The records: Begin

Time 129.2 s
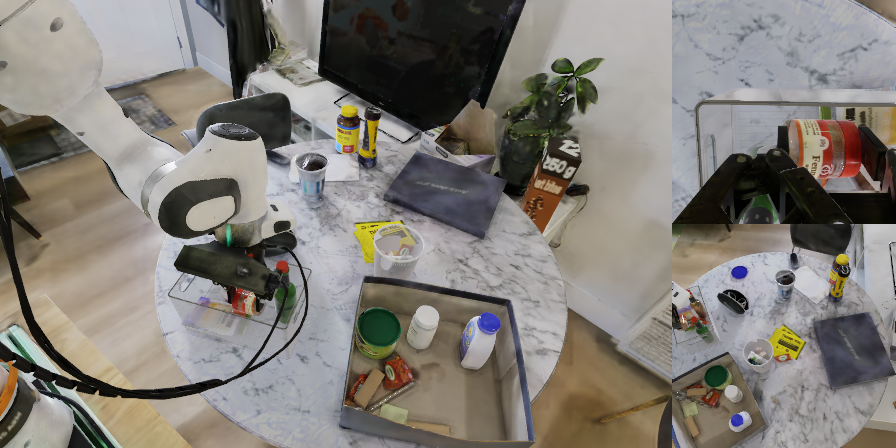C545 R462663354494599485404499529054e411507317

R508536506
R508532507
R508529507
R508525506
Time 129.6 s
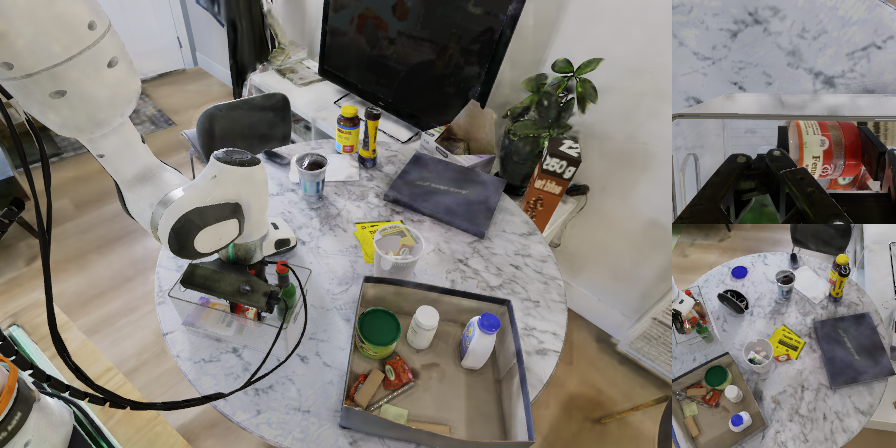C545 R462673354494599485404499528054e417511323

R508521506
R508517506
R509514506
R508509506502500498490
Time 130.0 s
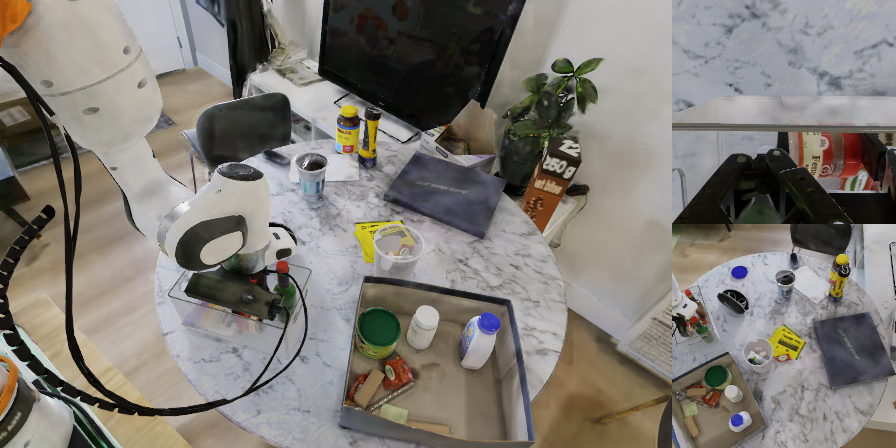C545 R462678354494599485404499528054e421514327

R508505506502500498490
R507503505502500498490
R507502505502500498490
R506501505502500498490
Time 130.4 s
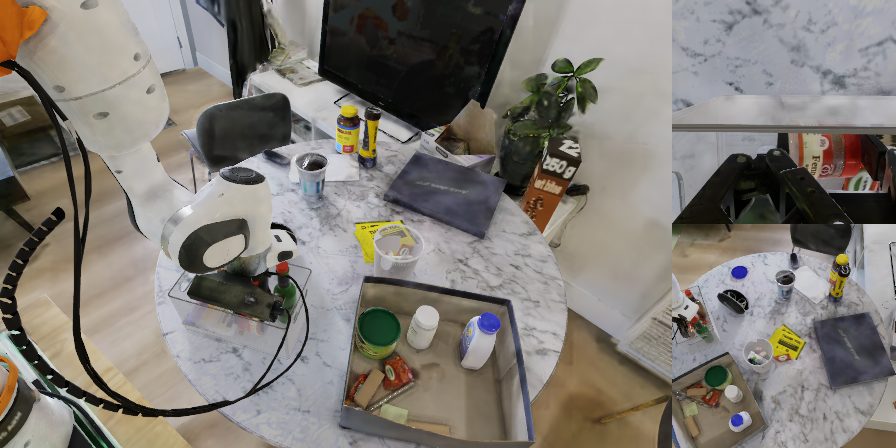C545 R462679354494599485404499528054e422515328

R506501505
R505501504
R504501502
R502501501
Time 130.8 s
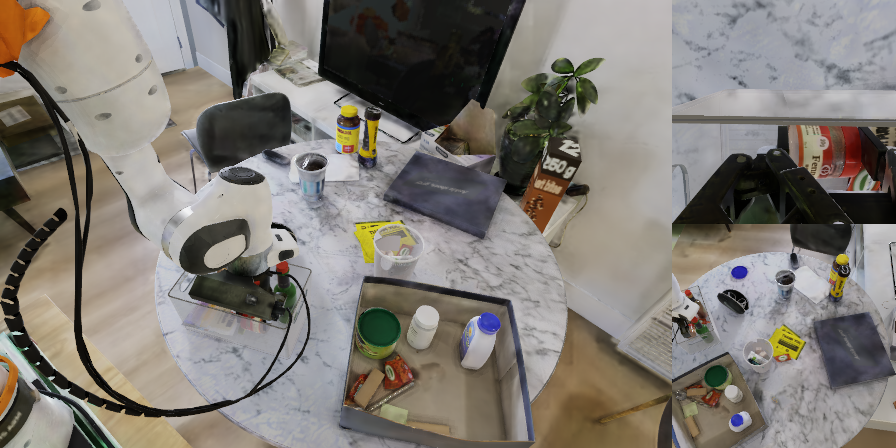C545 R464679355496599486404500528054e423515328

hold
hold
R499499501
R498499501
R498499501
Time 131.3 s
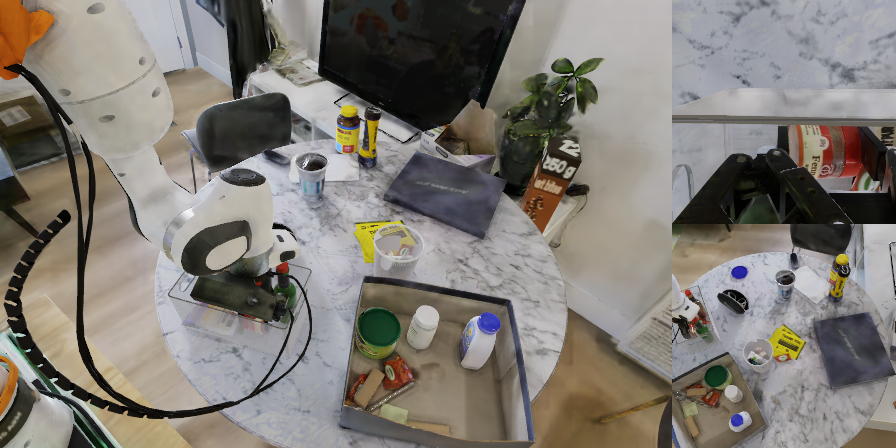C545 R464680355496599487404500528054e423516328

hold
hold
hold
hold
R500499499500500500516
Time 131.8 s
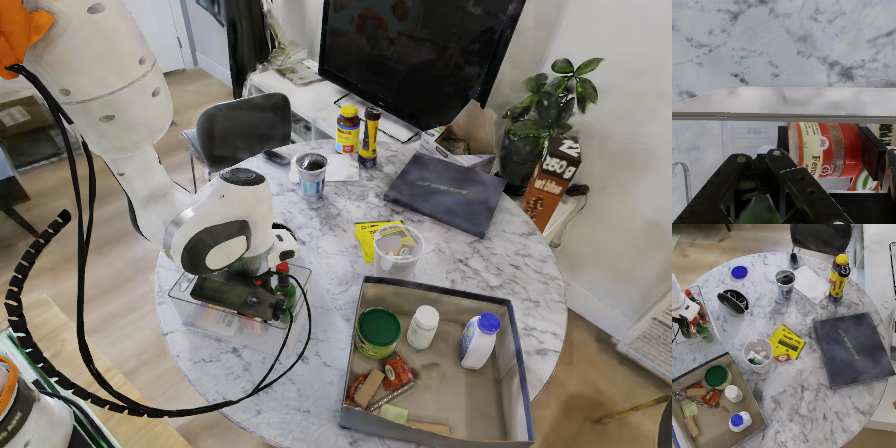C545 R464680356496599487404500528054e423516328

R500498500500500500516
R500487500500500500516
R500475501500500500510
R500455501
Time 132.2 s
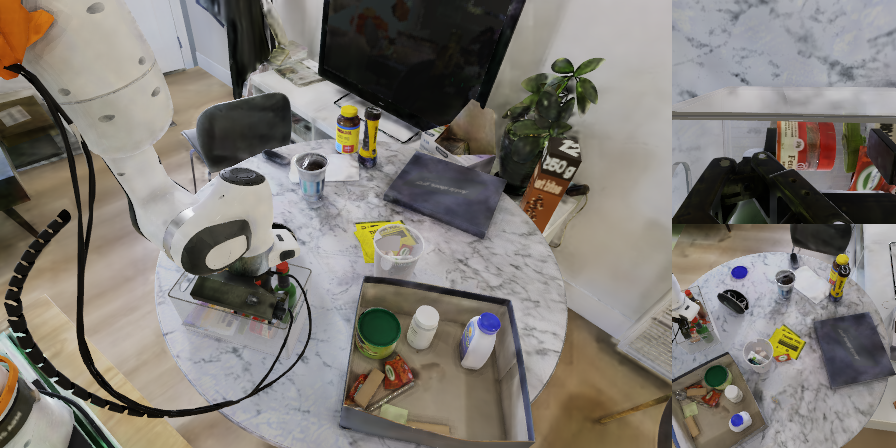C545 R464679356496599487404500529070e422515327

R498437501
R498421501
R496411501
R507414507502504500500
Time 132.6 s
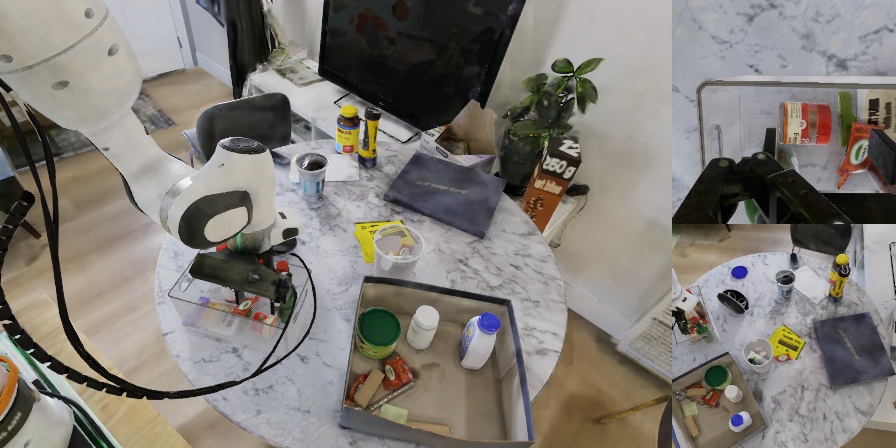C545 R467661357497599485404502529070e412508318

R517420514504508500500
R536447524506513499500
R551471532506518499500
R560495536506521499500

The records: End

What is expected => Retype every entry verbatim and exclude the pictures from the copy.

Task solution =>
Time 129.2 s
C545 R462663354494599485404499529054e411507317

R508536506
R508532507
R508529507
R508525506
Time 129.6 s
C545 R462673354494599485404499528054e417511323

R508521506
R508517506
R509514506
R508509506502500498490
Time 130.0 s
C545 R462678354494599485404499528054e421514327

R508505506502500498490
R507503505502500498490
R507502505502500498490
R506501505502500498490
Time 130.4 s
C545 R462679354494599485404499528054e422515328

R506501505
R505501504
R504501502
R502501501
Time 130.8 s
C545 R464679355496599486404500528054e423515328

hold
hold
R499499501
R498499501
R498499501
Time 131.3 s
C545 R464680355496599487404500528054e423516328

hold
hold
hold
hold
R500499499500500500516
Time 131.8 s
C545 R464680356496599487404500528054e423516328

R500498500500500500516
R500487500500500500516
R500475501500500500510
R500455501
Time 132.2 s
C545 R464679356496599487404500529070e422515327

R498437501
R498421501
R496411501
R507414507502504500500
Time 132.6 s
C545 R467661357497599485404502529070e412508318

R517420514504508500500
R536447524506513499500
R551471532506518499500
R560495536506521499500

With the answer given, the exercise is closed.